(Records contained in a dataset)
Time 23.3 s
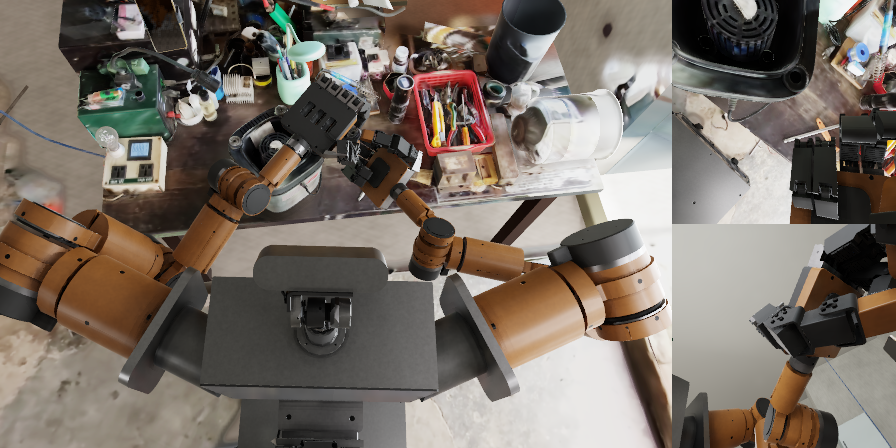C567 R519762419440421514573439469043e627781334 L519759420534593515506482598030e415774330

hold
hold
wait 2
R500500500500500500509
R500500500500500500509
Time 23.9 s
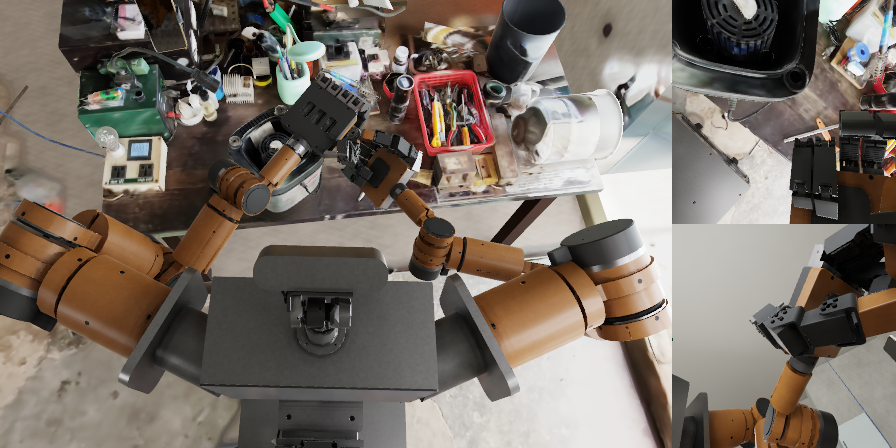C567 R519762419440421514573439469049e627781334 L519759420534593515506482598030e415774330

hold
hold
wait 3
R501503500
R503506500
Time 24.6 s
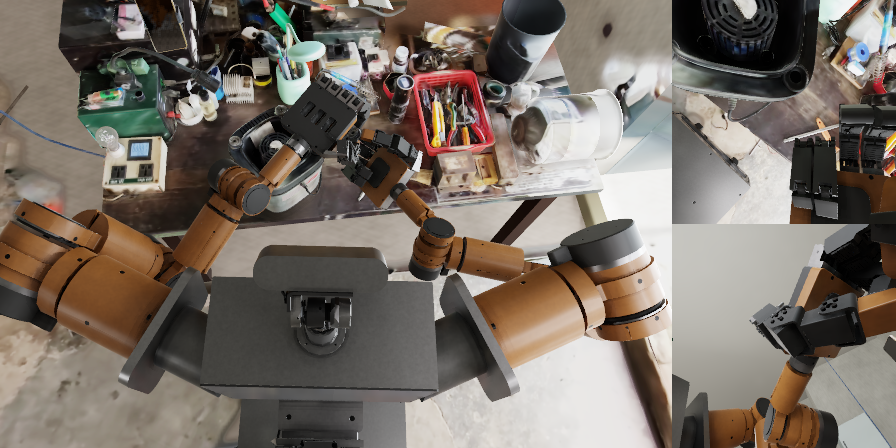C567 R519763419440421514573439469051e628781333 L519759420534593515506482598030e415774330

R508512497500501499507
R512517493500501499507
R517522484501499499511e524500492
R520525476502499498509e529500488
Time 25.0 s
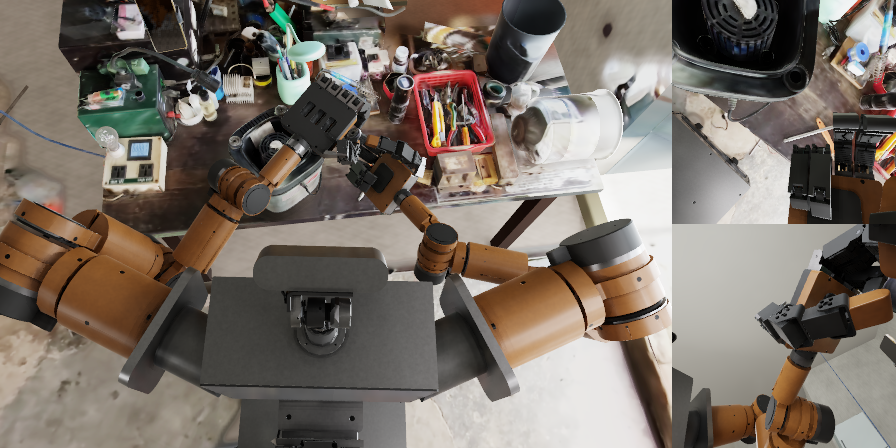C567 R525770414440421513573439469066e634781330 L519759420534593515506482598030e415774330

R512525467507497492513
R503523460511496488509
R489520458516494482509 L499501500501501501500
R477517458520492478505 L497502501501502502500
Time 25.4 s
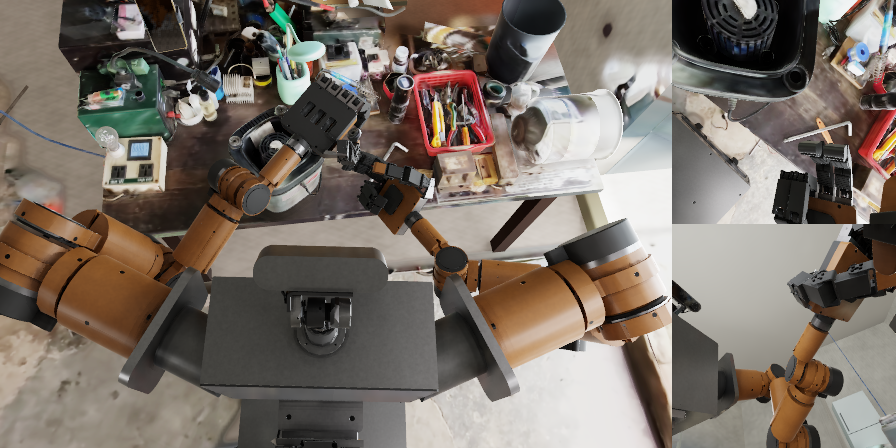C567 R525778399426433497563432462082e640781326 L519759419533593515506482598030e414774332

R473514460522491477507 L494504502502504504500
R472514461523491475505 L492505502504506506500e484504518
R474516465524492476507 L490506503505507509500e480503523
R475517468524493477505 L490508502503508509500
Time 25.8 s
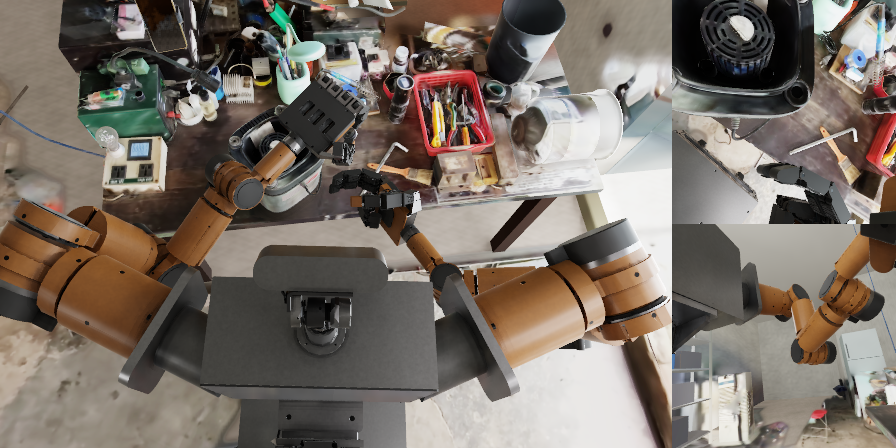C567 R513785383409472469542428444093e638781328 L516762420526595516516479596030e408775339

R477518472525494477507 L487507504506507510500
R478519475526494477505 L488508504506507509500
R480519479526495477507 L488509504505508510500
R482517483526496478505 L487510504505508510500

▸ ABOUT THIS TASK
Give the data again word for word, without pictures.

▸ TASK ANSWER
Time 23.3 s
C567 R519762419440421514573439469043e627781334 L519759420534593515506482598030e415774330

hold
hold
wait 2
R500500500500500500509
R500500500500500500509
Time 23.9 s
C567 R519762419440421514573439469049e627781334 L519759420534593515506482598030e415774330

hold
hold
wait 3
R501503500
R503506500
Time 24.6 s
C567 R519763419440421514573439469051e628781333 L519759420534593515506482598030e415774330

R508512497500501499507
R512517493500501499507
R517522484501499499511e524500492
R520525476502499498509e529500488
Time 25.0 s
C567 R525770414440421513573439469066e634781330 L519759420534593515506482598030e415774330

R512525467507497492513
R503523460511496488509
R489520458516494482509 L499501500501501501500
R477517458520492478505 L497502501501502502500
Time 25.4 s
C567 R525778399426433497563432462082e640781326 L519759419533593515506482598030e414774332

R473514460522491477507 L494504502502504504500
R472514461523491475505 L492505502504506506500e484504518
R474516465524492476507 L490506503505507509500e480503523
R475517468524493477505 L490508502503508509500
Time 25.8 s
C567 R513785383409472469542428444093e638781328 L516762420526595516516479596030e408775339

R477518472525494477507 L487507504506507510500
R478519475526494477505 L488508504506507509500
R480519479526495477507 L488509504505508510500
R482517483526496478505 L487510504505508510500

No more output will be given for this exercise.